The grant, from the National Institutes of Health, provides funds for the Midwest Center for Structural Genomics, a large-scale center of the Protein Structure Initiative headed by Argonne's Andrezej Joachimiak, principal investigator on the project. With this funding, Argonne researchers, in collaboration with biologists from around the world, will expand the information available to researchers for biomedically important proteins from humans and pathogens.

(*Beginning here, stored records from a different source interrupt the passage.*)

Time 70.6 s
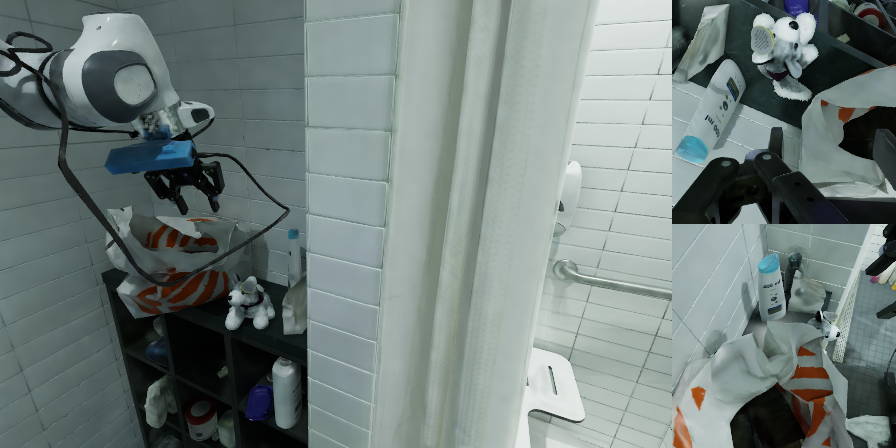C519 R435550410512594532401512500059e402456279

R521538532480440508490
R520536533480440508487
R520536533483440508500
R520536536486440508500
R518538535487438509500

The key to understanding a protein is being able to see it. Proteins, because they are so small, can only be seen using intense X-ray sources, such as the Advanced Photon Source at Argonne. Using X-rays to produce an image of protein is often called "determining the structure" of the protein. The researchers are refining existing methods for structure determination, making a process that used to take years into an automated pipeline that can be completed in weeks. The automated process allows structure determination that used to cost more than $500,000 per structure to now be accomplished for less than $50,000. The process is now producing more than 250 protein structures each year. Ultimately, the project seeks to determine the structures of enough proteins that the structures of any new ones could be computed on the basis of structures already known.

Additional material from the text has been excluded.